Despite the ACR’s comments regarding the Interim Final Rules, there has been no satisfactory response. With the impending implementation of the No Surprises Act, the ACR had little choice but to take decisive action.
The No Surprises Act
Surprise billing was brought to the attention of federal legislators because of affordability concerns for many families. Two in three adults say they worry about unexpected medical bills.1 Among privately insured patients, an estimated one in five emergency claims and one in six in-network hospitalizations include at least one out-of-network bill.2 Balance billing on surprise medical bills can reach hundreds or even thousands of dollars. Notably, Medicare and Medicaid prohibit balance billing.
In the closing days of 2020, and after two years of extensive debate and compromise, Congress provided new protections for patients against surprise billing as part of omnibus legislation. All parties supported getting the patients out of the middle of disagreements between insurers and providers about appropriate payment amounts. The No Surprises Act (NSA) was signed by the president and went into effect Jan. 1, 2022. Several states have already enacted similar legislation. State surprise medical bill laws are not preempted unless they prevent the application of federal law.
Prior to the passage of the No Surprises Act, two general methods were debated for how to reach a reasonable payment amount for surprise billing. The final compromise negotiated in the NSA protects patients from being required to pay surprise bills and being in the middle of disputes when the billing provider and insurer disagree on an appropriate payment amount. In those cases, the provider and insurance plan have a 30-day period to negotiate a payment amount if the initial interim payment is not sufficient.

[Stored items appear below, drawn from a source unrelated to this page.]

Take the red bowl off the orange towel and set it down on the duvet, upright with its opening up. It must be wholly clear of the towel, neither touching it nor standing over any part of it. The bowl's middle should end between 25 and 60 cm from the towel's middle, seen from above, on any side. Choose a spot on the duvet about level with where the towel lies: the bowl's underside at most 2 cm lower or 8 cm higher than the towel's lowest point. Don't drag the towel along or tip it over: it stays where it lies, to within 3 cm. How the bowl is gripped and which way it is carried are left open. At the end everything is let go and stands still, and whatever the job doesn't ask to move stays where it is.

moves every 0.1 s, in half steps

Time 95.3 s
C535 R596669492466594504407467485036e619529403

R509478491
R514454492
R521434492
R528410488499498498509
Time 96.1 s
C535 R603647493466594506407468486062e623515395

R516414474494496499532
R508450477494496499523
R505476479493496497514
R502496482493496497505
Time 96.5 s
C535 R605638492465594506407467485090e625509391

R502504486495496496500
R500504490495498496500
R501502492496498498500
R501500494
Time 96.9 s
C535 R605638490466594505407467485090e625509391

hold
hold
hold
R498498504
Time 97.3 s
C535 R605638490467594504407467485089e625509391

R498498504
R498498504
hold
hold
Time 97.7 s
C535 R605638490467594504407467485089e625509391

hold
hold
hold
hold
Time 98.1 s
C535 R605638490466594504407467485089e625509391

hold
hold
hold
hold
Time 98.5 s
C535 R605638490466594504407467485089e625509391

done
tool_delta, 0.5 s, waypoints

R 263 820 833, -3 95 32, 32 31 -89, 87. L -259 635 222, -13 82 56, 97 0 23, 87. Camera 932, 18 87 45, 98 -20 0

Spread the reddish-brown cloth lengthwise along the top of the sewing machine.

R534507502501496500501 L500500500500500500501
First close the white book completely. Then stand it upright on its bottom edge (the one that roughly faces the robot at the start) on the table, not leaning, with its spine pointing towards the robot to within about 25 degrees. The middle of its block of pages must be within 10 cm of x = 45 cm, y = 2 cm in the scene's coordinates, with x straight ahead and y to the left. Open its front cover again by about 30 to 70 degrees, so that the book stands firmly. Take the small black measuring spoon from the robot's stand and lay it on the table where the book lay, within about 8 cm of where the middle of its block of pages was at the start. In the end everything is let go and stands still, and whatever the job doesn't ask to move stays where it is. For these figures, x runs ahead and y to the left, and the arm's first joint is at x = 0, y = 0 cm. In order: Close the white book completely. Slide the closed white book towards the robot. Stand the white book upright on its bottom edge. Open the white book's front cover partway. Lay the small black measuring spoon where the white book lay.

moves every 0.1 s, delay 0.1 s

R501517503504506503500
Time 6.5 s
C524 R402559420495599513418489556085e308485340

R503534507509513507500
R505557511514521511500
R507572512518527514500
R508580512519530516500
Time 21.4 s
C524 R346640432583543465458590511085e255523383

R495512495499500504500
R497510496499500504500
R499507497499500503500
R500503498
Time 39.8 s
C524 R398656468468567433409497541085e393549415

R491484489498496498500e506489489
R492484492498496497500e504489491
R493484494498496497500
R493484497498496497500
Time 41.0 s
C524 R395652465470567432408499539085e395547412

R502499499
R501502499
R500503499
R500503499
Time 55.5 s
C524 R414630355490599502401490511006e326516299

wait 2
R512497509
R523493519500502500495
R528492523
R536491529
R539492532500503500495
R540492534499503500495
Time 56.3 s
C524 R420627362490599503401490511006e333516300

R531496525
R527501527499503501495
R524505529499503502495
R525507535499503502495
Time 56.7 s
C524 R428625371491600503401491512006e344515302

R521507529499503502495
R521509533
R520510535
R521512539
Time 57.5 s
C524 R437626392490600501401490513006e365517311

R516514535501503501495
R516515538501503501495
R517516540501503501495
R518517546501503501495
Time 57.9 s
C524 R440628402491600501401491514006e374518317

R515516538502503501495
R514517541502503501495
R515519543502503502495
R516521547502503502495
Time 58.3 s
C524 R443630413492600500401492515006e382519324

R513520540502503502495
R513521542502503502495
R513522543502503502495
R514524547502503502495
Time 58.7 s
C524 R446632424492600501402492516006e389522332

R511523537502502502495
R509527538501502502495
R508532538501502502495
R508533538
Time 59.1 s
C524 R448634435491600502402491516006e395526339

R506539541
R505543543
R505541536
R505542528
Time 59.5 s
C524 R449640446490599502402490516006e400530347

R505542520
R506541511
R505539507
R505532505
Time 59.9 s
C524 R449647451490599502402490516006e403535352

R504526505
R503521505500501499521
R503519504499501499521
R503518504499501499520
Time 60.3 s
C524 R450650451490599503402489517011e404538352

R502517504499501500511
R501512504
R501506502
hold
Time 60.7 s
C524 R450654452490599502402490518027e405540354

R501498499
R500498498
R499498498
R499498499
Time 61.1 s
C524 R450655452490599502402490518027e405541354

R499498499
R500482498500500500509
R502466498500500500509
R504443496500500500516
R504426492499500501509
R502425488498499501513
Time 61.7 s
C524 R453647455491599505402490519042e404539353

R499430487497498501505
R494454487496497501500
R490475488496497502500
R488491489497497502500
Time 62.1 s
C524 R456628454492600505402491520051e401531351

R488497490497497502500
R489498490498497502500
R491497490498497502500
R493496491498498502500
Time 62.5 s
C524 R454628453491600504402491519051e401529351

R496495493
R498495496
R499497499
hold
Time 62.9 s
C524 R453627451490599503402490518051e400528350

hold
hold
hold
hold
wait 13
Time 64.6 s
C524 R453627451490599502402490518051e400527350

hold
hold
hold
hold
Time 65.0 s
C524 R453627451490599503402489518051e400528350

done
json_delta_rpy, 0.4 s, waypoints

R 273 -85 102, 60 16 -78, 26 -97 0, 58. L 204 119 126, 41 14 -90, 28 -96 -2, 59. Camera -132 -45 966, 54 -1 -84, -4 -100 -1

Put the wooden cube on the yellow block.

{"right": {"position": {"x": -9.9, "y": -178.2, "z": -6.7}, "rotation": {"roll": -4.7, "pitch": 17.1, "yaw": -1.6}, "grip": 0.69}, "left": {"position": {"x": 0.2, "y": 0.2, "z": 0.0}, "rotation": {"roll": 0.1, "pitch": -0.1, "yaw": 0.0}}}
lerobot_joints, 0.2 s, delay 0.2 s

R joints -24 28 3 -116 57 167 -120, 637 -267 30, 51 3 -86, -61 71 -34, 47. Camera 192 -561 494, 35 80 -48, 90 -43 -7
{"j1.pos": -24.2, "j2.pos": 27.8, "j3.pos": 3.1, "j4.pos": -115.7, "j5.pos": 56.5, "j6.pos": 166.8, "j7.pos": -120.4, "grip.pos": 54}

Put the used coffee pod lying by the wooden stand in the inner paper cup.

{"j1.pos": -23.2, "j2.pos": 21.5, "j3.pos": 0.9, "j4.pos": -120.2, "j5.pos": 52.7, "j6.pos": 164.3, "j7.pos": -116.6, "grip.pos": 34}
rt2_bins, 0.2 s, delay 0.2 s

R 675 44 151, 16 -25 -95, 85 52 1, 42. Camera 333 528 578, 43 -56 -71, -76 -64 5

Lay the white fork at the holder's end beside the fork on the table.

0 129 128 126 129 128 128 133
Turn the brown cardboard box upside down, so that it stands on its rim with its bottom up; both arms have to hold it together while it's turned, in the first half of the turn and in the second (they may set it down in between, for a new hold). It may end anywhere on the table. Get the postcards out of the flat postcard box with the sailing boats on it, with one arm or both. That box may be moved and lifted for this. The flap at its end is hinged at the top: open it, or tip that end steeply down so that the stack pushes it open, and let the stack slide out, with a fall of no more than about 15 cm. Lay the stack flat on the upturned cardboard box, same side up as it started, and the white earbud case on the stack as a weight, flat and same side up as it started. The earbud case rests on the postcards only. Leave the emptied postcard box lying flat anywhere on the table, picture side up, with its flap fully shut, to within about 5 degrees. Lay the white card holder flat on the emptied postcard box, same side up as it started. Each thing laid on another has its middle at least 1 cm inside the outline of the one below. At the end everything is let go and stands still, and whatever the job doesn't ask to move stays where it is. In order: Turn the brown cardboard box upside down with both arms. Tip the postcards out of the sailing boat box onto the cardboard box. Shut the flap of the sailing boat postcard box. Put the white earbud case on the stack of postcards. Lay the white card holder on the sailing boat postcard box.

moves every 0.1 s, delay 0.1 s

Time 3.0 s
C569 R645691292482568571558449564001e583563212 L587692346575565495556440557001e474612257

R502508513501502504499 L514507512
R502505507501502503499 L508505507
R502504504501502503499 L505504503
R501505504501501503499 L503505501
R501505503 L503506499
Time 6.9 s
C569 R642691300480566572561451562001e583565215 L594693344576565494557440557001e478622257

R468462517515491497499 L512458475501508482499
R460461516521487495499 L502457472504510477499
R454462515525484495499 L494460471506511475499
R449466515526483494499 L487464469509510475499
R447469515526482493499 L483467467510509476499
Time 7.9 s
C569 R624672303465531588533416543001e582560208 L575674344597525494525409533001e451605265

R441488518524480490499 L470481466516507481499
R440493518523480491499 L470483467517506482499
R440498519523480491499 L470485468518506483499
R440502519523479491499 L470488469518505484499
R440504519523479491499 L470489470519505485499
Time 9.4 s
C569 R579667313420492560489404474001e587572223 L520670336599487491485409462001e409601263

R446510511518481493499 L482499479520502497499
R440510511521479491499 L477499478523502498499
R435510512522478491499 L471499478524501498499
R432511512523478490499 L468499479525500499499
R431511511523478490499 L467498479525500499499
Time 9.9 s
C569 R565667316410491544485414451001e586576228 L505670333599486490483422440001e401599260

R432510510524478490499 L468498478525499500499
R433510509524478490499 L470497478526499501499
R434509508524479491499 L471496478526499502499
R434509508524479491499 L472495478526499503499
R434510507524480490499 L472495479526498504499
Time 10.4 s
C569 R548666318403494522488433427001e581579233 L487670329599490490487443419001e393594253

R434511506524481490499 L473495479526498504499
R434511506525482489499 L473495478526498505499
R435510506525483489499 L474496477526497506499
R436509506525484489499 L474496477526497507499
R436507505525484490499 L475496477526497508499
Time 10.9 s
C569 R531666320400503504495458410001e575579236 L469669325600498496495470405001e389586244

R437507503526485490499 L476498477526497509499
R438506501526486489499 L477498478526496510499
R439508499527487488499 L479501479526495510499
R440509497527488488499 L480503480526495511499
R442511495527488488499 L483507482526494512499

After the initial 30-day period, the NSA’s federal IDR system allows the billing provider and the insurance plan to access a dispute resolution process where the arbitrator “shall” consider multiple components before determining a final payment amount.3 The legislation made it clear that the plan-calculated QPA was to be just one of those components considered.
Despite the lengthy Congressional negotiations regarding the IDR section of the NSA to ensure the arbitrator “shall” consider multiple factors when determining an appropriate out of network rate, the U.S. Departments of Labor, Treasury, and Health and Human Services included the following language in the published Interim Final Rules (IFR): The arbitrator “must begin with the presumption that the QPA is the appropriate out-of-network rate for the qualified IDR item or service under consideration. These interim final rules further provide that the certified IDR entity must select the offer closest to the QPA, unless the certified IDR entity determines that credible information submitted by either party clearly demonstrates that the QPA is materially different from the appropriate out of network rate.”4
Unfortunately, the regulatory agencies and the White House got this wrong. The determination of the QPA as the primary consideration is distinctly contrary to the final legislative intent and specifically to the final language of the NSA. As misinterpreted in the IFR, the regulation will empower insurers to drastically cut reimbursement (and thus the median in-network rate), narrow medical networks, and restrict patient access. Reduction in access can result in longer wait times, delays in care, and delays in diagnosis — particularly in underserved and rural areas. Another critical consequence will be increases in out-of-pocket costs for patients when they are most vulnerable.
We are already seeing the consequences of the IFR. At least one insurer has sent notices to reduce payment schedules, trim its network, and limit imaging access for patients.5 Despite the ACR’s comments regarding the IFR, there has been no satisfactory response. With the impending implementation of the NSA, the ACR chose to take decisive action to protect our members and patients. Along with the American College of Emergency Physicians and the American Society of Anesthesiologists, the ACR filed a lawsuit to block the inaccurate parts of the regulatory mandate. Importantly, the lawsuit does not challenge those parts of the legislation that protect patients during out-of-network payment disputes. While the AMA and American Hospital Association have also filed suit, independent action by our three societies was the best recourse.
We are all still recovering from the COVID-19 pandemic. Now is not the time to punish physician providers and empower insurers who have registered record profits. Medical imaging is not driving medical costs. In fact, the trend in recent years has shown decreasing costs. Instead, health insurers’ net incomes and profit margins have grown every year since 2015. Insurers pocketed record profits in 2020 — even as their costs dropped.6 Most importantly, insurance premiums continue to rise, along with insurance company revenue.7
We are physicians and trusted providers for our patients. We will continue to stand for securing equitable access to vital medical imaging for our patients. We want to thank the entire community of radiology and, most importantly, our patients for their continued support as we fight for patient protections in the No Surprises Act.